Se ci sono delle band che possono dirsi "indie", nella pura accezione del termine (independent nda), una di queste sono sicuramente i Wilco. Hanno il loro studio di registrazione, gestiscono la propria etichetta discografica e sono straordinariamente coinvolti sia nella vendita dei biglietti dei concerti, che del merchandising, senza contare che gestiscono gran parte dei rapporti con i fan. Tutto questo a partire dal 2007, dai tempi di Sky Blue Sky più o meno.

Nati a metà degli anni 90 da un'idea di Jeff Tweedy, direttamente dalle ceneri degli Uncle Tupelo (ex band di Tweedy) una delle band di riferimento della scena alt-country; oggi i Wilco sono una delle certezze indie rock su cui può far affidamento la scena statunitense. Unicum (o poco ci manca): amati in egual misura da pubblico e critica, se non è un primato questo!
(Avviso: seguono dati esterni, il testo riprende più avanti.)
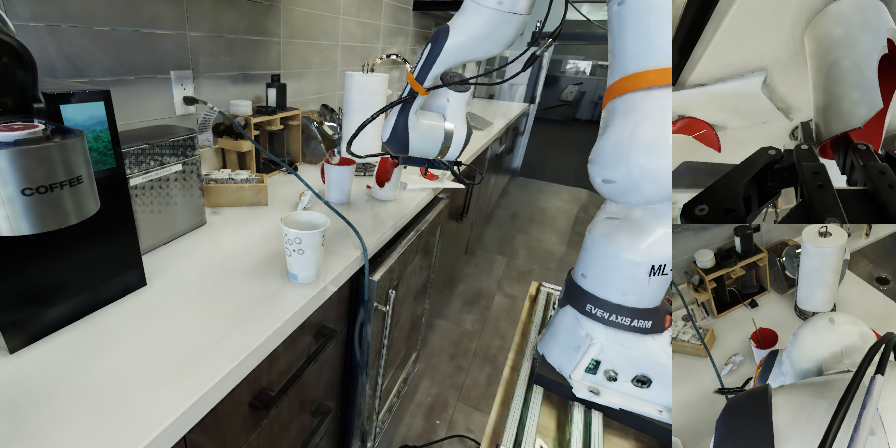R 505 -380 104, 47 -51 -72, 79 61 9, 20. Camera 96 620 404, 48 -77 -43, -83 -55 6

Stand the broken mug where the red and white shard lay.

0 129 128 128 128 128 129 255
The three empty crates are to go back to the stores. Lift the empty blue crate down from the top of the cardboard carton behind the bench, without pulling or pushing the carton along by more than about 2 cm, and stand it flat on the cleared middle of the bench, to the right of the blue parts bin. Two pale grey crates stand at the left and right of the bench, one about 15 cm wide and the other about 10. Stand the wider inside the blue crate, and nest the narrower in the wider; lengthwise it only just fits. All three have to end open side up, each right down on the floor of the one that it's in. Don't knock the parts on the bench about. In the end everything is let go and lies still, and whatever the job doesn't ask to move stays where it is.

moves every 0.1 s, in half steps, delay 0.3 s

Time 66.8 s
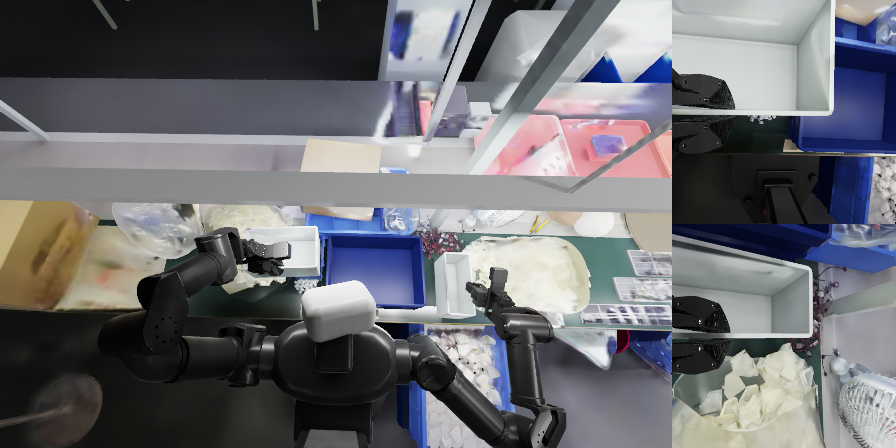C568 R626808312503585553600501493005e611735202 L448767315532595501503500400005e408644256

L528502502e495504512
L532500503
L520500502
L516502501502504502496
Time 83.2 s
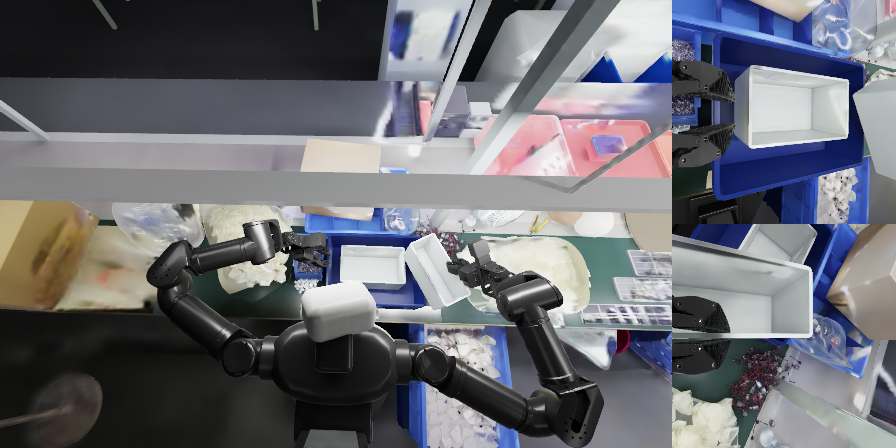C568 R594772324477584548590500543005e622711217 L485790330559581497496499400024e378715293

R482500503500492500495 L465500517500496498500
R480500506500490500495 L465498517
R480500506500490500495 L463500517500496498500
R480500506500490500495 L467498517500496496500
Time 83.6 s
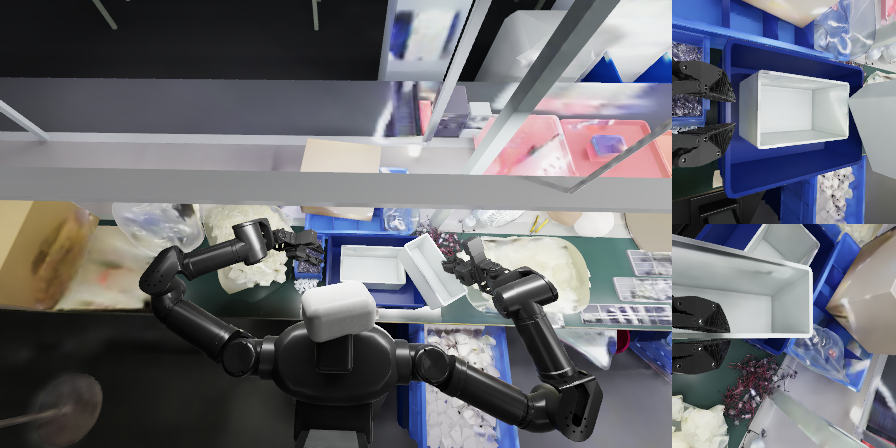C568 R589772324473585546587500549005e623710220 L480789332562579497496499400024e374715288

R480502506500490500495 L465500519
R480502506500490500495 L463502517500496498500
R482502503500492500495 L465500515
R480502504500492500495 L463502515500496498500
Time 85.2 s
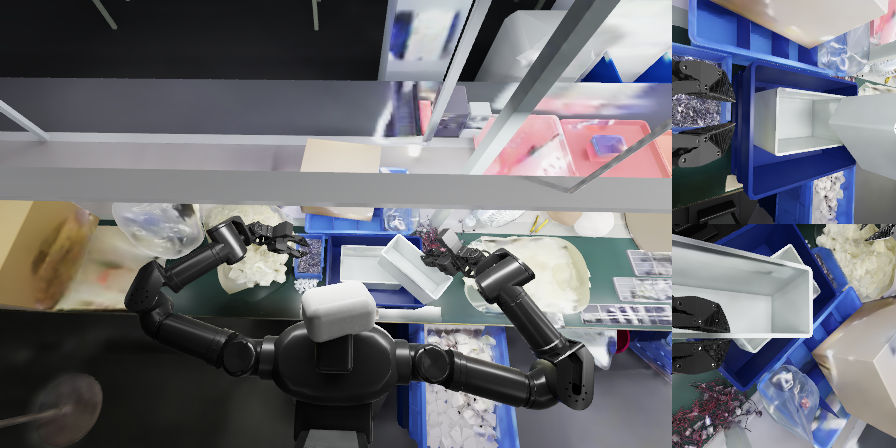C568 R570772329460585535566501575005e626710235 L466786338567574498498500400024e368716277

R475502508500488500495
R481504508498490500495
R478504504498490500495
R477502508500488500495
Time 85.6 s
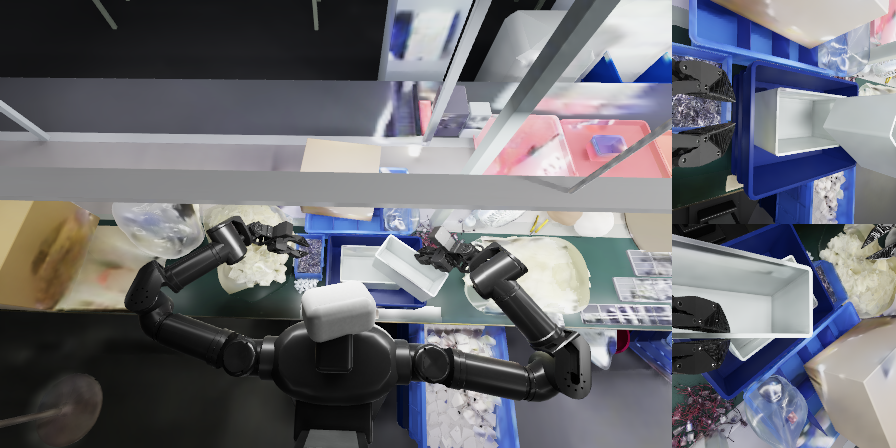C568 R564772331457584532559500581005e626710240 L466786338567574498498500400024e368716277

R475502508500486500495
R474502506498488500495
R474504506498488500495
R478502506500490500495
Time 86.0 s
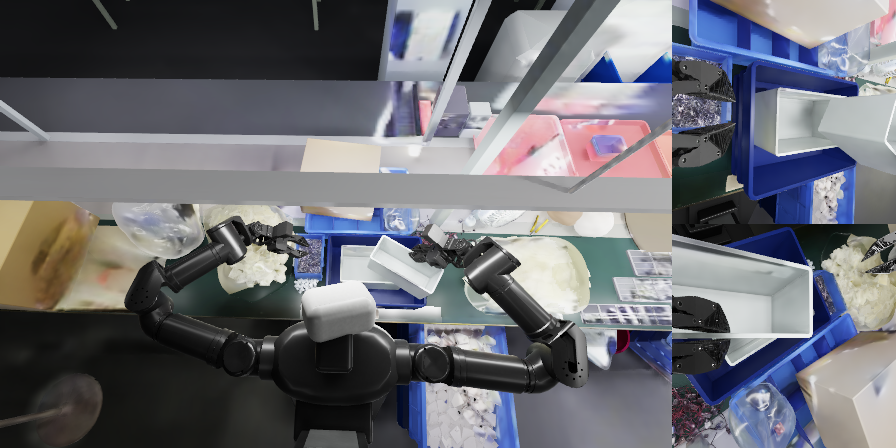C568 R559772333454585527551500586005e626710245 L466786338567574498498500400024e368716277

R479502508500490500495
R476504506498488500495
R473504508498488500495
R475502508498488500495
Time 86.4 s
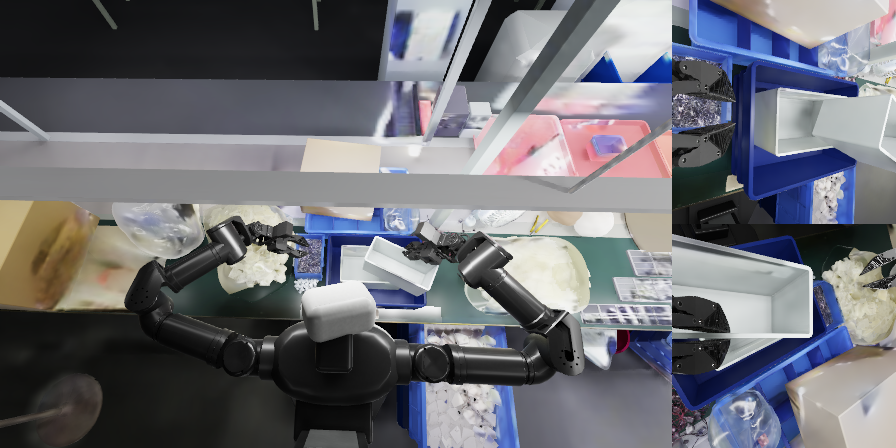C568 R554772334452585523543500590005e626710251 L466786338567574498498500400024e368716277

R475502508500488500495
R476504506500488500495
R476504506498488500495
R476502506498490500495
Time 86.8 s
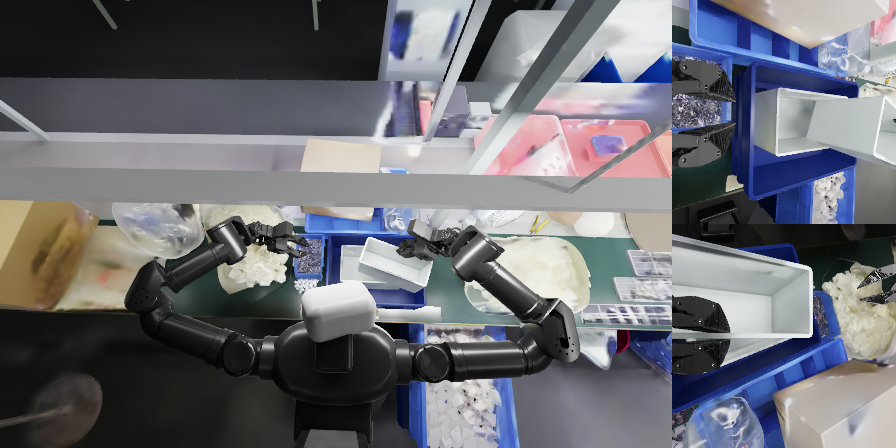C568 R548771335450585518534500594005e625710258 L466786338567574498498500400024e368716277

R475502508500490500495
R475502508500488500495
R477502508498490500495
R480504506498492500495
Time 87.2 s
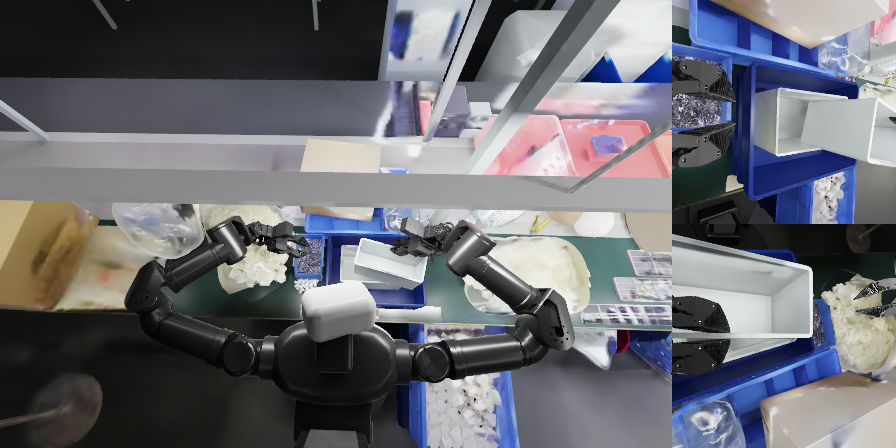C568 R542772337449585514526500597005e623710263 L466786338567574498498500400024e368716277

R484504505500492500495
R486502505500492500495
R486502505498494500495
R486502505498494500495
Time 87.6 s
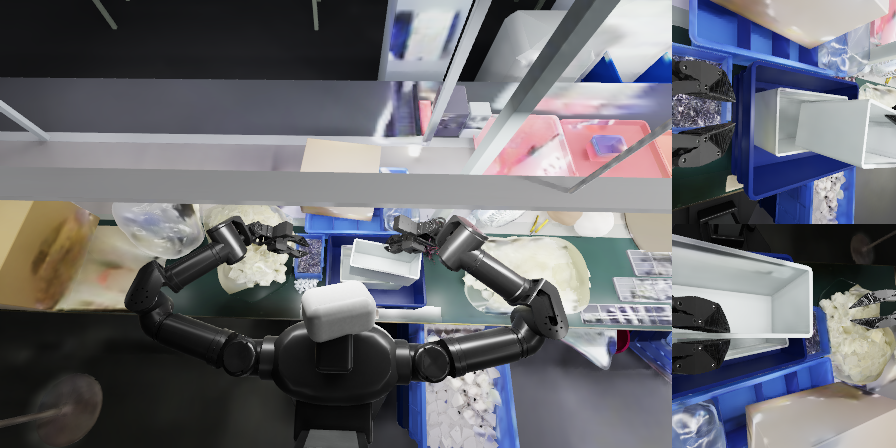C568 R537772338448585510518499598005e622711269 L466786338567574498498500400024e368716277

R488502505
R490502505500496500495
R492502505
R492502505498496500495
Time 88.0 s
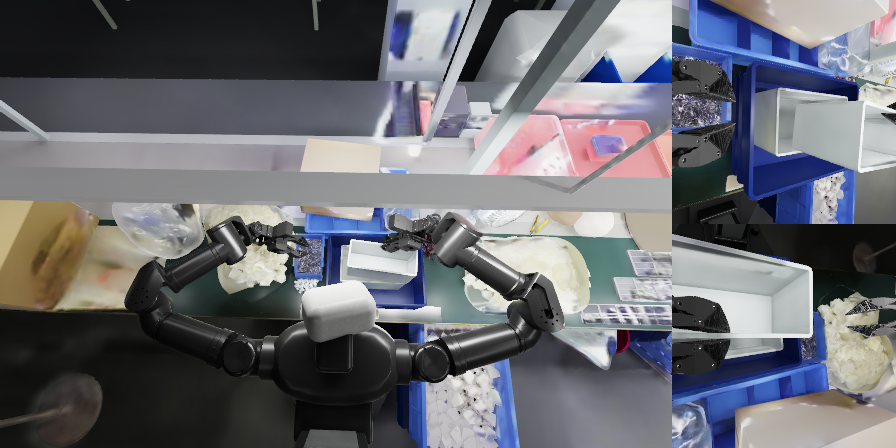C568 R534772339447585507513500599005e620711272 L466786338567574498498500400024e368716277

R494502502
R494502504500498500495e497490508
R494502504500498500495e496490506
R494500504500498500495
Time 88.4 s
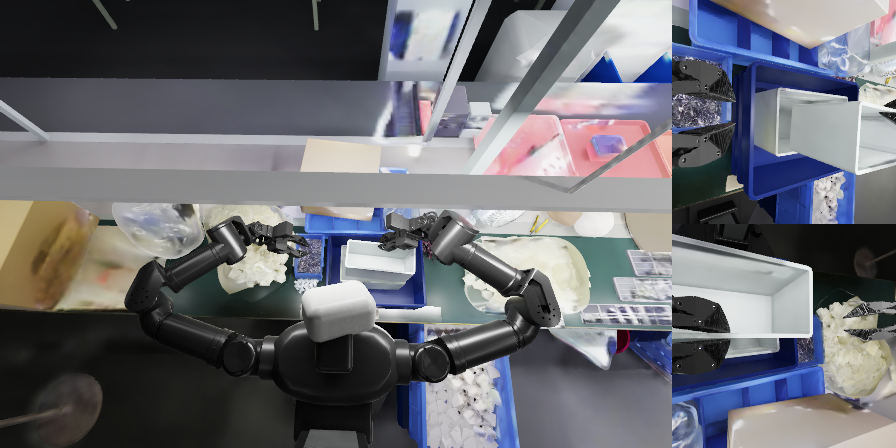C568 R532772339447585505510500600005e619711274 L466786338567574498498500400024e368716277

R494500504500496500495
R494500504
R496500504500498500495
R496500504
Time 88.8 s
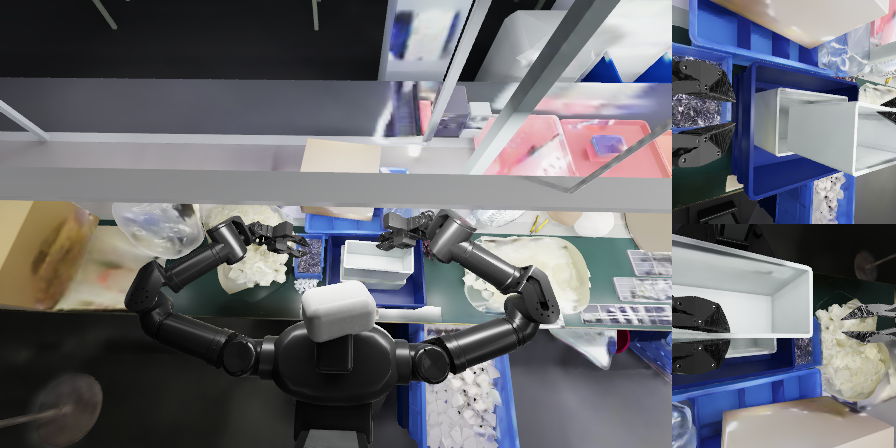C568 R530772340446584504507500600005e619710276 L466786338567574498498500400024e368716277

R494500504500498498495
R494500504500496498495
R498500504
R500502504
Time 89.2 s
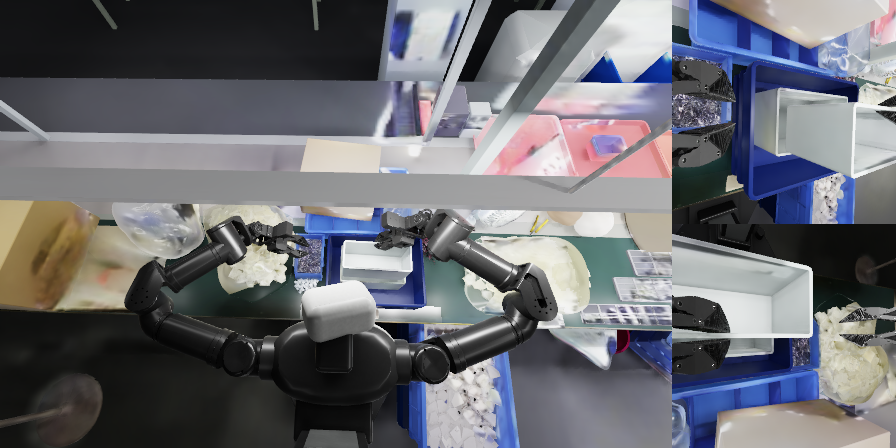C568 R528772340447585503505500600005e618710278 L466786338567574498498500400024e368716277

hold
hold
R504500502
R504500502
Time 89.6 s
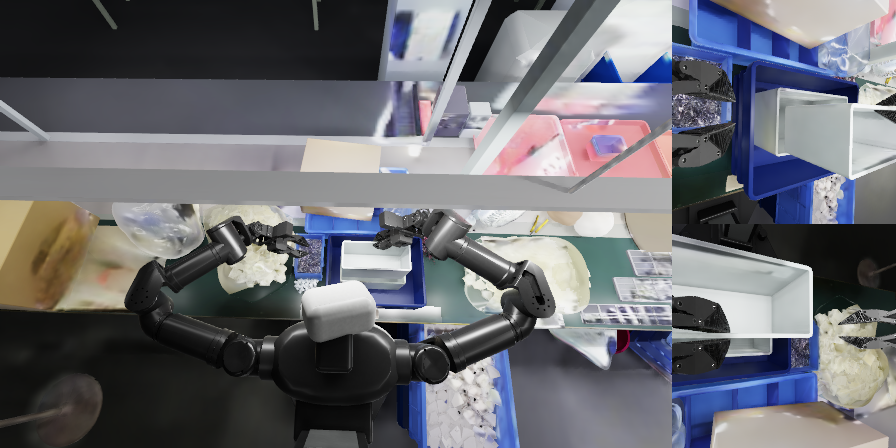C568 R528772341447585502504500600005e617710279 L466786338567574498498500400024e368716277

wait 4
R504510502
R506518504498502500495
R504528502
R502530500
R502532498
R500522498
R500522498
"Cousin" è il 13° album della band di Chicago. Il quinto album dal 2015 (quando uscì "Star Wars") un periodo di otto anni durante il quale Tweedy ha anche pubblicato quattro album da solista e tre libri. Giusto per dare il senso della prolificità di questo artista.
E ancora, al 30° anno di attività i Wilco appaiono nella loro versione più politicamente esposta, non sono usuali brani impegnati come "Ten Dead" in cui Jeff Tweedy deplora la normalizzazione degli omicidi di massa: "Accendi la radio, è questo che dicono/Niente più, niente più, non più di dieci morti."

Nonostante la loro proverbiale predisposizione all'essere indipendenti, di cui scrivevo poco sopra, "Cousin" rappresenta una svolta per la band. In "Cousin" il gruppo ha ceduto parte del controllo sul processo di registrazione alla sperimentatrice pop Cate Le Bon, che ha seguito la produzione e si è seduta alle tastiere in diverse tracce, creando una collaborazione che porta bene a tutte le parti coinvolte. Le Bon ha aggiunto un senso di precarietà e di rischio, ma senza mai compromettere la visione della band, ma esaltando e recuperando l’anima musicale degli Wilco.

Cosa ha comportato questo? Fortunatamente solo buone notizie: "Cousin" ricorda da vicino l’indimenticato e indimenticabile "Yankee Hotel Foxtrot" del 2002 o il successivo "A Ghost Is Born": robuste ed eleganti melodie, nuvole di rumore leggere come panna montata, per toccare l’apice dell’alt. country e dell’indie folk statunitensi; con un interludio centrale che declina in una piacevole sfumatura crepuscolare e autunnale con "Levee" e "Evicted".
Warning: ricordiamoci comunque che ai tempi dei due succitati album c'era un certo Jim O'Rourke in cabina di regia.

Che il dio dell'indie rock ci preservi Jeff Tweedy & Co. ancora a lungo.